OpenSearch index can be configured to parse custom date string format, but I’m not sure we can configure that in Data Prepper currently. Let me double check and see if there’s another way to help with your use case here.

1 Like

Hey @oeyh,

thanks a lot for your reply!

I think that’s exactly the case, the server.log is having the format

27.01.2023 18:07:41.833 (which is like dd.MM.YYYY HH:mm:ss.SSS)

and my other logs as e.g. catalina.log

2023-03-02T12:55:33.137+0100 (which is like YYYY-MM-ddTHH:mm:ss.SSSz)

I’m happy with any solution, may it be with Data Prepper or also configurable inside OpenSearch with a parameter in put inside a config :smiley:

Hi @B3n, I think you can actually configure OpenSearch index mappings through Data Prepper: OpenSearch sink has a template_file option to configure index template (see reference here).
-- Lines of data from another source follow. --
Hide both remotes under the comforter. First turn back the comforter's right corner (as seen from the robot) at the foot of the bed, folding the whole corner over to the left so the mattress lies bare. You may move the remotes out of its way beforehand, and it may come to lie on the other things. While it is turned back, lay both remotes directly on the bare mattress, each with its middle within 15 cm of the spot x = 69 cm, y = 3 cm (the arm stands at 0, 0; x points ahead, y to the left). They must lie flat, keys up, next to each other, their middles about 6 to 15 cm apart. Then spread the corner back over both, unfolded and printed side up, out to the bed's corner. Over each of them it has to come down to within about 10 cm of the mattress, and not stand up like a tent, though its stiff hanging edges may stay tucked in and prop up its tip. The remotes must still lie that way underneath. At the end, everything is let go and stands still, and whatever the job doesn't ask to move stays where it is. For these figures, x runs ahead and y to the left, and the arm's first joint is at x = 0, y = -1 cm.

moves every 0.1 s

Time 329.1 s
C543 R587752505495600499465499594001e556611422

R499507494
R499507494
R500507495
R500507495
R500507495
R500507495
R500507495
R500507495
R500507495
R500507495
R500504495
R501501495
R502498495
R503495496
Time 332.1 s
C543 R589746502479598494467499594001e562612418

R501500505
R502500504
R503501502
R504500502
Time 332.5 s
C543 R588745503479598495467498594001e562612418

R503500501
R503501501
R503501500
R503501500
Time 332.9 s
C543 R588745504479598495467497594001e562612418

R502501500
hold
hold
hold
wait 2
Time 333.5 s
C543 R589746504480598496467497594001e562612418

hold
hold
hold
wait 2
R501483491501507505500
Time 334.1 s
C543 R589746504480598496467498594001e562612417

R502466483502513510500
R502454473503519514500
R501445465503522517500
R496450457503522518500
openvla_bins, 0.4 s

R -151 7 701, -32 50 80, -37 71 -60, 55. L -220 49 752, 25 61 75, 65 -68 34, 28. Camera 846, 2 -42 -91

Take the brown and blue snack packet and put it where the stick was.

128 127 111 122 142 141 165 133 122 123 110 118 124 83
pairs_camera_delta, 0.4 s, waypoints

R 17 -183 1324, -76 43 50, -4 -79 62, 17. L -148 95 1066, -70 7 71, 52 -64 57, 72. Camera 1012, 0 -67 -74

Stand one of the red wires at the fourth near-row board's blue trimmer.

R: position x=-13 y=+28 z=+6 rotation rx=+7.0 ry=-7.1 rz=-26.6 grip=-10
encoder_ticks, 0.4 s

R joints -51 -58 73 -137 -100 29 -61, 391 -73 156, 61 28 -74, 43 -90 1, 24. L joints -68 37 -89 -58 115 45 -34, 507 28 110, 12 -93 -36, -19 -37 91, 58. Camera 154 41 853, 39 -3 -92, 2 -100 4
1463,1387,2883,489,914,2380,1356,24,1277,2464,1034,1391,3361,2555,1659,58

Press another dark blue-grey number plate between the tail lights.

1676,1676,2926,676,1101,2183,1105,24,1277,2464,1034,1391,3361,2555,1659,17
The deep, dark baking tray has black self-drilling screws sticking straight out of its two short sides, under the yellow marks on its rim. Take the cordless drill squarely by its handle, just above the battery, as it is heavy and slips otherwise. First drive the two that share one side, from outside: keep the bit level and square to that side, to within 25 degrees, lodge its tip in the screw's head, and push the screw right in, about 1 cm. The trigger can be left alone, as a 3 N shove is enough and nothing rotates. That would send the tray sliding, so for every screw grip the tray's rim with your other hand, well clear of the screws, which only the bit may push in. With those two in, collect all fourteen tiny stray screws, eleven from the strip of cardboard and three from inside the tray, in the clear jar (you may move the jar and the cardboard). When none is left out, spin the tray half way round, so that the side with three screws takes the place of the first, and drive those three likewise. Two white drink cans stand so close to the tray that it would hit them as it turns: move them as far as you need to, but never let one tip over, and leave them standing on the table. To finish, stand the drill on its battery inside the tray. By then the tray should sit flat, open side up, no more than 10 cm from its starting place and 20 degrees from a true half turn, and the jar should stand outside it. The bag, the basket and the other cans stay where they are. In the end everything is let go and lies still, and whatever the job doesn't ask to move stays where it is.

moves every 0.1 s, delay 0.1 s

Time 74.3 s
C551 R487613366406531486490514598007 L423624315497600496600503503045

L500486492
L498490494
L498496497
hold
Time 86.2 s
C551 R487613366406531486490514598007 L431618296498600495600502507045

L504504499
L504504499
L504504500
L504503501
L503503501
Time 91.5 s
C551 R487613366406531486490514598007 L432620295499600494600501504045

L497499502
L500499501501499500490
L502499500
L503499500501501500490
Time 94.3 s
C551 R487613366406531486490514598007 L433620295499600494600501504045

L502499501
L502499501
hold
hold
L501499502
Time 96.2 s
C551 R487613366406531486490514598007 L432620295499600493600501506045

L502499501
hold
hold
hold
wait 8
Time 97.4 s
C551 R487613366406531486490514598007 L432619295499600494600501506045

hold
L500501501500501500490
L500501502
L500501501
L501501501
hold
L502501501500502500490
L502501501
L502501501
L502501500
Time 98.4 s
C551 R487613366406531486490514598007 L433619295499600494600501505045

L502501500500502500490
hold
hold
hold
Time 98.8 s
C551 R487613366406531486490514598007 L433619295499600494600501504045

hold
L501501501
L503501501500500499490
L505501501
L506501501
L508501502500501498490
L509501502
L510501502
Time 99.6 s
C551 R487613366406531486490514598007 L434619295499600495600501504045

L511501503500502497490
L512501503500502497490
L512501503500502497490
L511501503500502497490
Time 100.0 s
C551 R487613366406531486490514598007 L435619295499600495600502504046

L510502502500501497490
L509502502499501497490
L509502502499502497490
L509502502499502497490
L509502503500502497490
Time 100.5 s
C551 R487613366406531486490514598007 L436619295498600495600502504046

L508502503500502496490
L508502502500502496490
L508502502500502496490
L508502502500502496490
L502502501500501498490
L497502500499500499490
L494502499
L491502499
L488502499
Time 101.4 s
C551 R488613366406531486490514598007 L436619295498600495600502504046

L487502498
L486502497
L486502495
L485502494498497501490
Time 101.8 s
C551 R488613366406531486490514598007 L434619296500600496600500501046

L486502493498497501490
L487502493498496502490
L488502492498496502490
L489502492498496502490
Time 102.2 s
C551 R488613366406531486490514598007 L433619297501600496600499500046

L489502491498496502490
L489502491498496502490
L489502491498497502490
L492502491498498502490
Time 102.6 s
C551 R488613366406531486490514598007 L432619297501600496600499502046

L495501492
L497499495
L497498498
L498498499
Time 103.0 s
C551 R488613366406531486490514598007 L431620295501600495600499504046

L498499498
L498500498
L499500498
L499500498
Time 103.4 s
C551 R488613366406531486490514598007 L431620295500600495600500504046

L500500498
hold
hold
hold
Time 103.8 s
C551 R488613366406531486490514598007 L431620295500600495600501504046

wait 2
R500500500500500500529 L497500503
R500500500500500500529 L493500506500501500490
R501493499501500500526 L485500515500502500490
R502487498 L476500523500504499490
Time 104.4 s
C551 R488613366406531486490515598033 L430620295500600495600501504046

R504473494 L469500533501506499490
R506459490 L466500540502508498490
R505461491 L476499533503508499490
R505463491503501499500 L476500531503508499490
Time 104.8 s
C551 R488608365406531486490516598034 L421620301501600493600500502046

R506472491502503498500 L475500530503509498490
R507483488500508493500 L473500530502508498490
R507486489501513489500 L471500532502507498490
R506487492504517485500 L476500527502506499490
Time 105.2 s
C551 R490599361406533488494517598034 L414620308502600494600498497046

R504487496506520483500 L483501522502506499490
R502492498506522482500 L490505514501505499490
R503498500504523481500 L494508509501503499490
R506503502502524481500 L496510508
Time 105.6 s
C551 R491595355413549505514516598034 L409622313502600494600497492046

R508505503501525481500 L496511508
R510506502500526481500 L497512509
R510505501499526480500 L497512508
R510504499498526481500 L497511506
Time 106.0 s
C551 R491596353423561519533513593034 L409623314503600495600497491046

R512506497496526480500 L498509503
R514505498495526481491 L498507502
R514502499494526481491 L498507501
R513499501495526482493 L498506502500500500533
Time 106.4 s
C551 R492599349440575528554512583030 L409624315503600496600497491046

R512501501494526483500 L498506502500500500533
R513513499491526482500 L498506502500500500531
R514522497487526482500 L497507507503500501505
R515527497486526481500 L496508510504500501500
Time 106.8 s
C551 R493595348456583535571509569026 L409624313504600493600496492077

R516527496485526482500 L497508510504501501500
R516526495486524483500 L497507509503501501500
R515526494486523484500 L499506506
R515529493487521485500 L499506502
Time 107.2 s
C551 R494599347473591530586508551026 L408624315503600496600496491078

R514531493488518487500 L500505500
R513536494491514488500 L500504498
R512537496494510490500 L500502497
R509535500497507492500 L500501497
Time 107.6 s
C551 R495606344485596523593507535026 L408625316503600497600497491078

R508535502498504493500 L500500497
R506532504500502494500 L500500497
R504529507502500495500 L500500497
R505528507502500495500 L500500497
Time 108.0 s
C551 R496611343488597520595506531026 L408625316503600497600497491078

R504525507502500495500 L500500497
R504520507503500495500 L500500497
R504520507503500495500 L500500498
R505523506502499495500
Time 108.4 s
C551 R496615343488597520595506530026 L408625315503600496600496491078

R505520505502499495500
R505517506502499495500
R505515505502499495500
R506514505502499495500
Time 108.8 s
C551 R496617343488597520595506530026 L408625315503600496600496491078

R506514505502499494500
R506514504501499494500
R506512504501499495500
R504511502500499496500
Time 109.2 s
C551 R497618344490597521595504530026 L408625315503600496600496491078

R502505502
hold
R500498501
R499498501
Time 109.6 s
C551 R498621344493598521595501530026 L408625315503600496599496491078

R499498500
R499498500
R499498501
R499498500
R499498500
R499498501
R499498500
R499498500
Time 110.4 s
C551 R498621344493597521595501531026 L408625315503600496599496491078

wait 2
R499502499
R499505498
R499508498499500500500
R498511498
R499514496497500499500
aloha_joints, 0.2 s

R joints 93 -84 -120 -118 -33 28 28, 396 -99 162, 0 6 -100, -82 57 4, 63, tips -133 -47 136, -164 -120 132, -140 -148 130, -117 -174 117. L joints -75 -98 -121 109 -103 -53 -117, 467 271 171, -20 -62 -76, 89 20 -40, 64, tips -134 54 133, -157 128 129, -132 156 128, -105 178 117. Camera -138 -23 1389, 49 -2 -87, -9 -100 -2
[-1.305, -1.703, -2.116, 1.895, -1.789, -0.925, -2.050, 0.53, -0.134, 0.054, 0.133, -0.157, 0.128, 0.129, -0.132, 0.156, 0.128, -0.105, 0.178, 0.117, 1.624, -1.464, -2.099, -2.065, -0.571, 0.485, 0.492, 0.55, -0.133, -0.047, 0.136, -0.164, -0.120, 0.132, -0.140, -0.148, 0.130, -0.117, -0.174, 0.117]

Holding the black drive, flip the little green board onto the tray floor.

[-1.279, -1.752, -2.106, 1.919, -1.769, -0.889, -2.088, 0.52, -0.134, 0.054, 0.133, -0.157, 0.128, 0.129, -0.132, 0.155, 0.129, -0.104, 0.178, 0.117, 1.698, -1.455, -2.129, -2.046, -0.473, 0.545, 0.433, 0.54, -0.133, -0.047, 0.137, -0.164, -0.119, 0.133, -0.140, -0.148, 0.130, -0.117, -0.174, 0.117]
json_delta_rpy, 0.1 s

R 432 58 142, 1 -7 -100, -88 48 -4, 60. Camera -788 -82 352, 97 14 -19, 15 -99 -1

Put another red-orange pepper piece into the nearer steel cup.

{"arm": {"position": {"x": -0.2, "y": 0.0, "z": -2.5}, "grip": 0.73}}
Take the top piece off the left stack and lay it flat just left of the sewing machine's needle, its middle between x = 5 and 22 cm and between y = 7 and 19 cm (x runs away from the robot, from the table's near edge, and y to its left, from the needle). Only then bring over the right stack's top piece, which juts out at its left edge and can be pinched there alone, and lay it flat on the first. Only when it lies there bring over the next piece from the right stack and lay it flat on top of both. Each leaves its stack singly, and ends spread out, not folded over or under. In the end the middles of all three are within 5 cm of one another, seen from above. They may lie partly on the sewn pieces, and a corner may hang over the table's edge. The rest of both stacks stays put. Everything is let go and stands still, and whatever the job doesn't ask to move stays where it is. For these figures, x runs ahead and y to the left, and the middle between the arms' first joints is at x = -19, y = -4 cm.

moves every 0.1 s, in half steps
I did a simple test with this template json (see this doc for creating mapping for date field)

{
  "mappings": {
    "properties": {
      "time_config": {
        "type": "date",
        "format": "strict_date_optional_time||dd.MM.yyyy HH:mm:ss.SSS||epoch_millis"
      }
    }
  }
}

And I was able to read both server.log and catalina.log samples you provided above into OpenSearch with time_config being a date field.

Hope this helps!

3 Likes

Hey @oeyh,

thanks a lot for this! It is working like a charm :slight_smile:

1 Like

This topic was automatically closed 60 days after the last reply. New replies are no longer allowed.